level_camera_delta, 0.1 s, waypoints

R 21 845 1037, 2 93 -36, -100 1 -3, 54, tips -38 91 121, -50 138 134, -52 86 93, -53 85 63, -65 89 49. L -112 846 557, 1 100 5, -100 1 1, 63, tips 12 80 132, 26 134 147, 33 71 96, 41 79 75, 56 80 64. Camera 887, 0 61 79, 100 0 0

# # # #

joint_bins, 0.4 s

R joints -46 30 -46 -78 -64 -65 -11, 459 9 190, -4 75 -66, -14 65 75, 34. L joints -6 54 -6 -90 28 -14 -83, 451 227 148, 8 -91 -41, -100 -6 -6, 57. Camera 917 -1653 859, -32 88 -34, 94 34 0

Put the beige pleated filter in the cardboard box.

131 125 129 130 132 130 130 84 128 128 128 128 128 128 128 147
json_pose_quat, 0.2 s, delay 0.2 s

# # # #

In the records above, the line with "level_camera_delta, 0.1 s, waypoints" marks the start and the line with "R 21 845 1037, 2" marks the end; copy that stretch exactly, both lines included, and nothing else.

level_camera_delta, 0.1 s, waypoints

R 21 845 1037, 2 93 -36, -100 1 -3, 54, tips -38 91 121, -50 138 134, -52 86 93, -53 85 63, -65 89 49. L -112 846 557, 1 100 5, -100 1 1, 63, tips 12 80 132, 26 134 147, 33 71 96, 41 79 75, 56 80 64. Camera 887, 0 61 79, 100 0 0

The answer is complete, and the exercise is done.